Thursday, April 25, 2013

Could the AP Twitter hack have been prevented?

Twitter hacks can cause a lot of damage. It is news of this week that the Associated Press Twitter account got compromised, and sent a tweet announcing that the White House had been hit by a terrorist attack, and that President Obama was injured. The dynamics of the hack are not clear yet, even though some sources claim that the AP people might have been victim of a spearphishing attack.



What is sure is that the hack had a huge, unprecedented effect on the stock market. Right after the malicious tweet was sent, the New York stock exchange suddenly fell more than 150 points. The market recovered short afterwards (after it was clear that the announcement was a hoax), but somebody could definitely have made a lot of money from this event.


This is the first time that people realize that Tweets can have a large effect on financial institutions. The question that people are asking is: could this compromise have been avoided? The answer is maybe.
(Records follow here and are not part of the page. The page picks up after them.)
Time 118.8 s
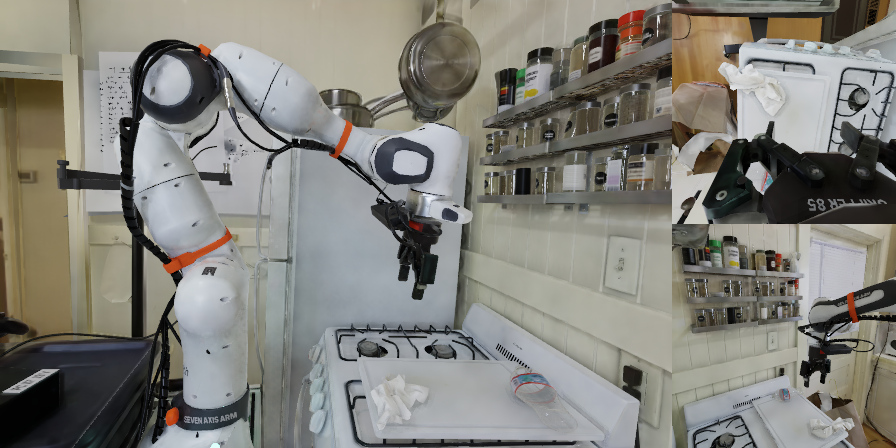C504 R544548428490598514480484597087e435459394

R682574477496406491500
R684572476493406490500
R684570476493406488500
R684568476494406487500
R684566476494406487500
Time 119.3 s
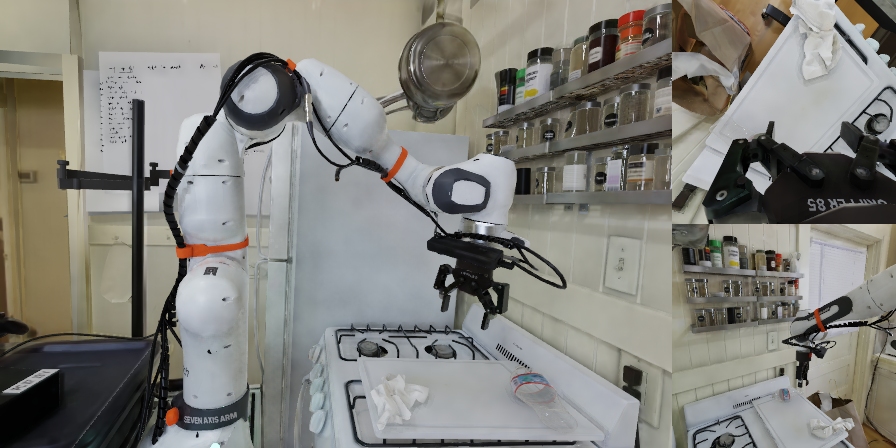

At the last NDSS Symposium we presented a paper titled "COMPA: Detecting Compromised Accounts on Social Networks." The goal of the paper is to detect, and block, messages that are sent by compromised social network accounts, just like the AP one. Our system leverages a simple observation: people develop habits when using social networks. These habits include connecting to the network at specific times, using certain applications / clients to interact with the network, including links to specific domain in their messages, and so on. When an account gets compromised, the malicious messages that are sent are likely to show differences from this behavior. We developed a system, called COMPA, that learns the typical behavior of users on social networks, and raises an anomaly if a user sends a message that does not comply with the learned behavior.

We ran COMPA on the offending Tweet sent by the AP account. More precisely, we learned the historical behavior of the account, and we checked the malicious tweet against it. COMPA detected the tweet as anomalous. In particular, the tweet was sent from the web, while the AP operators typically use the SocialFlow app. In addition, the tweet does not include a URL, which is something that pretty much every news tweet contains. This is not a surprise to us. When the Fox News Politics account got hacked in 2011, COMPA was able to detect the offending tweet as anomalous too.

We think that the type of behavioral modelling that we ran in COMPA is the way in which social networks should implement their detection of compromised accounts algorithms, and we hope to see this type of techniques deployed in the wild in a near future.